High availability: Ad networks must deploy highly available infrastructure for 24/7 operation in support of partner websites and to prevent lost revenue opportunities. Storage systems that support ad serving applications must be impervious to individual disk failure or node failure. File systems must maintain ad serving capabilities throughout such disruptions.

Traditional Storage Falls Behind

Traditional storage systems, including those designed just a few years ago, did not anticipate the unique requirements of Internet-scale applications and verticals such as ad serving. Legacy file systems cannot effectively or economically meet these workload demands, and fall short in several categories.

Costly, proprietary hardware: Traditional systems often rely on custom-built, expensive hardware that has a short lifespan and high ongoing maintenance costs. Upgrades are typically full-forklift leading to premature spending.

Slow throughput at scale: Storage hardware vendors typically build larger “boxes” in a scale-up approach and place too many disk drives behind a single controller, causing performance bottlenecks that cannot economically serve many simultaneous requests. Scale-out limitations often force administrators to deploy entirely new islands of storage once the capacity of existing systems is reached. This leads to excessive spending and delays in provisioning and deploying storage.

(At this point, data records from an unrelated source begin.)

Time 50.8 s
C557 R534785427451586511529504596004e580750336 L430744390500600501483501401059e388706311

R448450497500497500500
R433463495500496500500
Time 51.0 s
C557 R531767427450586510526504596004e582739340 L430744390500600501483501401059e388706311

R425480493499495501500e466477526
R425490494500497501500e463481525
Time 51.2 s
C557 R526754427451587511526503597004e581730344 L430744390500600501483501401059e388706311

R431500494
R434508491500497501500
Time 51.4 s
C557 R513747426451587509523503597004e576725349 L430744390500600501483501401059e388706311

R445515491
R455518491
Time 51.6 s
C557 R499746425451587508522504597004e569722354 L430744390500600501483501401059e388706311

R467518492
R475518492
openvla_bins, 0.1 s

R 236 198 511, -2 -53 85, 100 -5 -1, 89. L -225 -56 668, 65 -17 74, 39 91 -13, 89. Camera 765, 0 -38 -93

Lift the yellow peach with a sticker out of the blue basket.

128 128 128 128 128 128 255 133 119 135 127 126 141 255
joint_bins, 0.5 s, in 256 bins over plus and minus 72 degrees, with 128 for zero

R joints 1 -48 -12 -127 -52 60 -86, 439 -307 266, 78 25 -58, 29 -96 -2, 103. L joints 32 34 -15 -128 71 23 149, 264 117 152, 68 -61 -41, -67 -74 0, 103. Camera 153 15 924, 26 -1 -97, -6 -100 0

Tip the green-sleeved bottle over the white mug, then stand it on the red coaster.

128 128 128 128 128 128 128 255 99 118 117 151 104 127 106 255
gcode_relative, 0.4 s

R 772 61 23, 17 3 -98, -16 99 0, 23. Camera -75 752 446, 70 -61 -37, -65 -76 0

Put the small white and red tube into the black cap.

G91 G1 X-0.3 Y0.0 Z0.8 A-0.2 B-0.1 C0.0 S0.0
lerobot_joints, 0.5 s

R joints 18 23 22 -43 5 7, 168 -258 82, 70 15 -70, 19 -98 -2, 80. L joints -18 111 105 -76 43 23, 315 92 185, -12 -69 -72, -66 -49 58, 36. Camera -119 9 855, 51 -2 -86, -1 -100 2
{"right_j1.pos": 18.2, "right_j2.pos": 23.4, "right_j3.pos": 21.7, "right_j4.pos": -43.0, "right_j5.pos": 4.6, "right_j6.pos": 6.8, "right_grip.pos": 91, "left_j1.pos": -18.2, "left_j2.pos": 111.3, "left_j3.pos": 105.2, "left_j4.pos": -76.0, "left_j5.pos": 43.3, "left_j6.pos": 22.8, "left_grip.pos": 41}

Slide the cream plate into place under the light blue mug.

Not built for web-scale applications: Storage designers just a few years ago could not have anticipated our present era of billions of file operations in Web-scale applications. Consequently, traditional storage systems do not efficiently handle many small files requests, they do not support effortless logging, and they do not include the integrated abilities of a key-value or object store. Ad networks can take advantage of all these functions to consolidate systems, improve reliability and reduce overall costs.

Distributed Systems Meet Ad Serving Demands

Ad serving requires a new approach to storage due to its scale and workload. Distributed systems enable ad networks to build more robust and less expensive file serving infrastructure in several ways.

Inexpensive, commodity hardware: Distributed systems can employ smart software and take advantage of standard, off-the-shelf hardware to achieve the lowest overall costs. Administrators can cut capital costs and maintain lower operating costs by avoiding proprietary hardware systems.

Consistent, low-latency ad content serving: The scale out approach balances CPU power, network bandwidth, memory and storage capacity, enabling a distributed system to consistently serve ads quickly regardless of how large the system grows. Traditional systems fail to match I/O throughput in proportion to capacity growth.

Single namespace at web-scale: Distributed systems provide a single namespace at scale, dramatically simplifying system management and ensuring that application workloads can grow without requiring fork-lift upgrades of the file serving and storage infrastructure. Traditional systems reach maximum capacity relatively quickly in Web-scale applications, leading to multiple storage islands and increased management burden.

Optimize for web workloads: A storage system optimized for Web workloads drives system consolidation, simplifies management, and yields a more cost-effective approach. Ad networks employ a combination of Web workloads including small file serving, logging, and analytics. Traditional systems are not optimized for these workloads, often resulting in costly duplication of systems and processes.

Online ad networks face challenging file serving throughput and capacity requirements. Traditional storage systems have been unable to keep pace with industry growth at price points and degrees of manageability necessary to run profitable businesses. New, innovative solutions built around distributed systems are ready to step in as Web traffic continues to grow.